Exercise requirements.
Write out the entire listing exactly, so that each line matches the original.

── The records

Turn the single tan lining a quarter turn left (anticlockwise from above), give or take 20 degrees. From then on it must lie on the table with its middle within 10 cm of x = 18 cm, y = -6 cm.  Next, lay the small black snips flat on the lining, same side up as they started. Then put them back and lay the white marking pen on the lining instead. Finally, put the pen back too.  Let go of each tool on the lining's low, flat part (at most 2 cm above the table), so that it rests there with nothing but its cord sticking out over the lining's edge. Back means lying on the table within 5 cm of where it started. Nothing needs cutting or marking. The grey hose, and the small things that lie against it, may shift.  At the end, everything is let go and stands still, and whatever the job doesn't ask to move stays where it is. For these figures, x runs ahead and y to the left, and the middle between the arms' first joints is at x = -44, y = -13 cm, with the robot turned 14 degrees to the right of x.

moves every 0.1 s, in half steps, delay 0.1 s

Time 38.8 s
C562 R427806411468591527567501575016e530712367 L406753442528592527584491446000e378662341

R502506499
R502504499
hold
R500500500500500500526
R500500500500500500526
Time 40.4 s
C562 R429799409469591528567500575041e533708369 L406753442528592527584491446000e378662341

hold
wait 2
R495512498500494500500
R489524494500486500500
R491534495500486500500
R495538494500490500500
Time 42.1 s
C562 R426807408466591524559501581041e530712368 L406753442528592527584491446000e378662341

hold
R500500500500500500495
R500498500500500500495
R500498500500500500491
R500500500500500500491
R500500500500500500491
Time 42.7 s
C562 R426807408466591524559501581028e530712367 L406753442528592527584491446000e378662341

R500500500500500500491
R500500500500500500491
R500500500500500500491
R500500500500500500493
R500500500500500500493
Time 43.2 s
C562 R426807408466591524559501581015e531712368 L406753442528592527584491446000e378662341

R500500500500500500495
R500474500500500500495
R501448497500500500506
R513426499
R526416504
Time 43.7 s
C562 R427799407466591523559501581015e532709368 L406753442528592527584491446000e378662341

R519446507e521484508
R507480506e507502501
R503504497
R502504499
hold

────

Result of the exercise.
Turn the single tan lining a quarter turn left (anticlockwise from above), give or take 20 degrees. From then on it must lie on the table with its middle within 10 cm of x = 18 cm, y = -6 cm.  Next, lay the small black snips flat on the lining, same side up as they started. Then put them back and lay the white marking pen on the lining instead. Finally, put the pen back too.  Let go of each tool on the lining's low, flat part (at most 2 cm above the table), so that it rests there with nothing but its cord sticking out over the lining's edge. Back means lying on the table within 5 cm of where it started. Nothing needs cutting or marking. The grey hose, and the small things that lie against it, may shift.  At the end, everything is let go and stands still, and whatever the job doesn't ask to move stays where it is. For these figures, x runs ahead and y to the left, and the middle between the arms' first joints is at x = -44, y = -13 cm, with the robot turned 14 degrees to the right of x.

moves every 0.1 s, in half steps, delay 0.1 s

Time 38.8 s
C562 R427806411468591527567501575016e530712367 L406753442528592527584491446000e378662341

R502506499
R502504499
hold
R500500500500500500526
R500500500500500500526
Time 40.4 s
C562 R429799409469591528567500575041e533708369 L406753442528592527584491446000e378662341

hold
wait 2
R495512498500494500500
R489524494500486500500
R491534495500486500500
R495538494500490500500
Time 42.1 s
C562 R426807408466591524559501581041e530712368 L406753442528592527584491446000e378662341

hold
R500500500500500500495
R500498500500500500495
R500498500500500500491
R500500500500500500491
R500500500500500500491
Time 42.7 s
C562 R426807408466591524559501581028e530712367 L406753442528592527584491446000e378662341

R500500500500500500491
R500500500500500500491
R500500500500500500491
R500500500500500500493
R500500500500500500493
Time 43.2 s
C562 R426807408466591524559501581015e531712368 L406753442528592527584491446000e378662341

R500500500500500500495
R500474500500500500495
R501448497500500500506
R513426499
R526416504
Time 43.7 s
C562 R427799407466591523559501581015e532709368 L406753442528592527584491446000e378662341

R519446507e521484508
R507480506e507502501
R503504497
R502504499
hold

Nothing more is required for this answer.